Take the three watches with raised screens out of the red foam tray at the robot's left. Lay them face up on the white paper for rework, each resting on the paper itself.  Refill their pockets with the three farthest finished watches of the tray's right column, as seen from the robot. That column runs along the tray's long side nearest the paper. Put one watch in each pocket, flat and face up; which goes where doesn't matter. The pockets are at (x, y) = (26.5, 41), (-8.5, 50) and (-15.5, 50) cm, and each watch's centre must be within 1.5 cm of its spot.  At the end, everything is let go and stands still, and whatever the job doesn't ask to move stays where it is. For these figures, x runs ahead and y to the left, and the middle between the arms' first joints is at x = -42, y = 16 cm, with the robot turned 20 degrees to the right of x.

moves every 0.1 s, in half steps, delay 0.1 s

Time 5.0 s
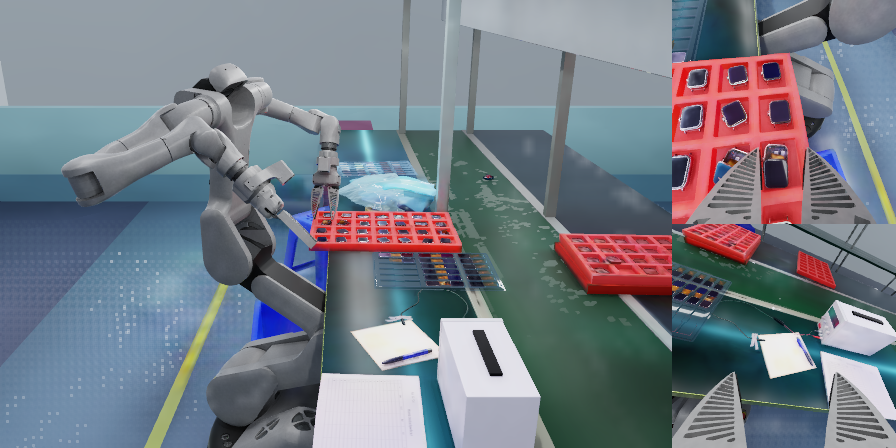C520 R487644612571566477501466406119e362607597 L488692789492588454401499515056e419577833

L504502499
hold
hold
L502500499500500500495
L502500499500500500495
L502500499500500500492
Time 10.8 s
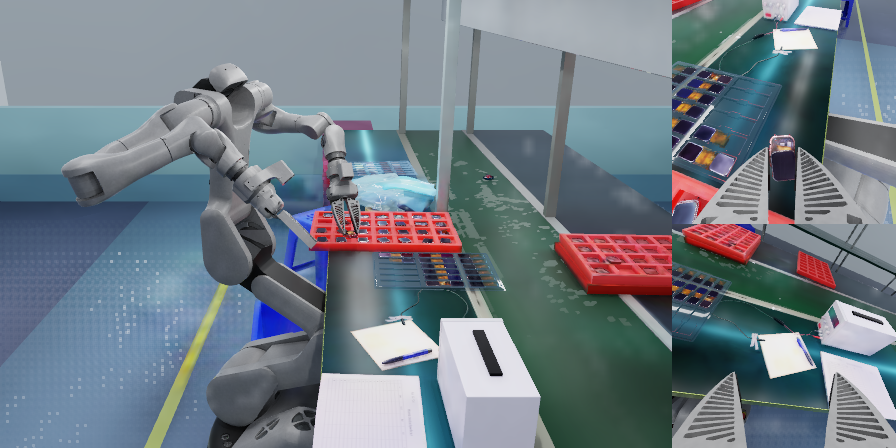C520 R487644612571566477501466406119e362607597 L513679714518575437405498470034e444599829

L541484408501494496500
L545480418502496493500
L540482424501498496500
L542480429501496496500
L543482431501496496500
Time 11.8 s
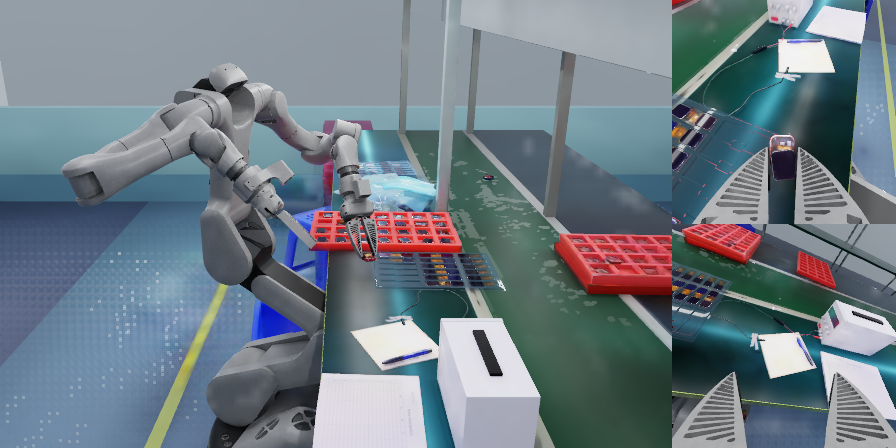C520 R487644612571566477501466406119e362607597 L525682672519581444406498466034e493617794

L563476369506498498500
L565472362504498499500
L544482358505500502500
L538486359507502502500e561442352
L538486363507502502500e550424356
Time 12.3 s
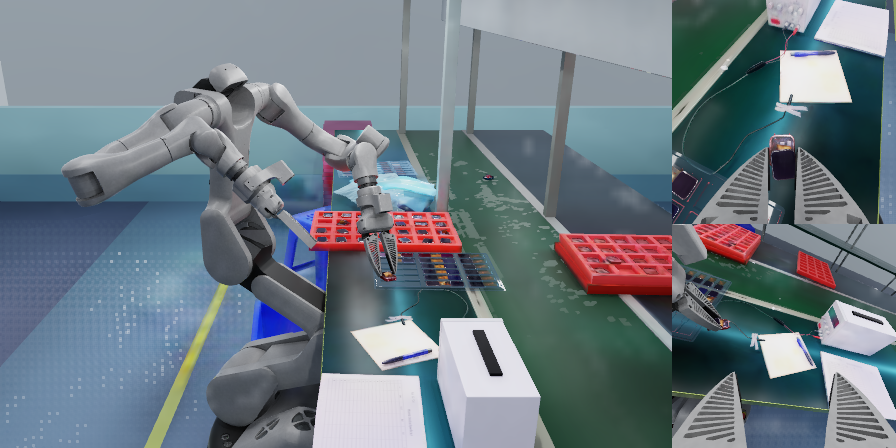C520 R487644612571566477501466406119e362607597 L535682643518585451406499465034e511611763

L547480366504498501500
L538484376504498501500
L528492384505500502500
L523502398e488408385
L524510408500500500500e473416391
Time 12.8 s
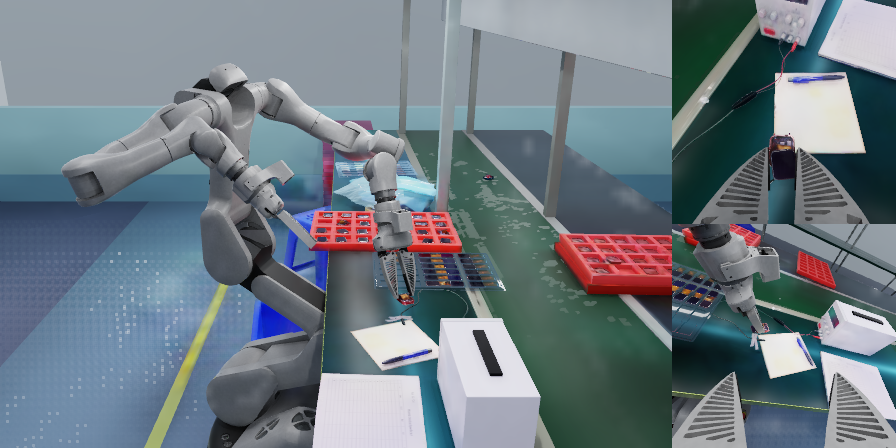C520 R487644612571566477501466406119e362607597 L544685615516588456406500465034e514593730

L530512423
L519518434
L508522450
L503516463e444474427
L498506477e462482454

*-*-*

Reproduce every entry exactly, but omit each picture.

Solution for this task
Take the three watches with raised screens out of the red foam tray at the robot's left. Lay them face up on the white paper for rework, each resting on the paper itself.  Refill their pockets with the three farthest finished watches of the tray's right column, as seen from the robot. That column runs along the tray's long side nearest the paper. Put one watch in each pocket, flat and face up; which goes where doesn't matter. The pockets are at (x, y) = (26.5, 41), (-8.5, 50) and (-15.5, 50) cm, and each watch's centre must be within 1.5 cm of its spot.  At the end, everything is let go and stands still, and whatever the job doesn't ask to move stays where it is. For these figures, x runs ahead and y to the left, and the middle between the arms' first joints is at x = -42, y = 16 cm, with the robot turned 20 degrees to the right of x.

moves every 0.1 s, in half steps, delay 0.1 s

Time 5.0 s
C520 R487644612571566477501466406119e362607597 L488692789492588454401499515056e419577833

L504502499
hold
hold
L502500499500500500495
L502500499500500500495
L502500499500500500492
Time 10.8 s
C520 R487644612571566477501466406119e362607597 L513679714518575437405498470034e444599829

L541484408501494496500
L545480418502496493500
L540482424501498496500
L542480429501496496500
L543482431501496496500
Time 11.8 s
C520 R487644612571566477501466406119e362607597 L525682672519581444406498466034e493617794

L563476369506498498500
L565472362504498499500
L544482358505500502500
L538486359507502502500e561442352
L538486363507502502500e550424356
Time 12.3 s
C520 R487644612571566477501466406119e362607597 L535682643518585451406499465034e511611763

L547480366504498501500
L538484376504498501500
L528492384505500502500
L523502398e488408385
L524510408500500500500e473416391
Time 12.8 s
C520 R487644612571566477501466406119e362607597 L544685615516588456406500465034e514593730

L530512423
L519518434
L508522450
L503516463e444474427
L498506477e462482454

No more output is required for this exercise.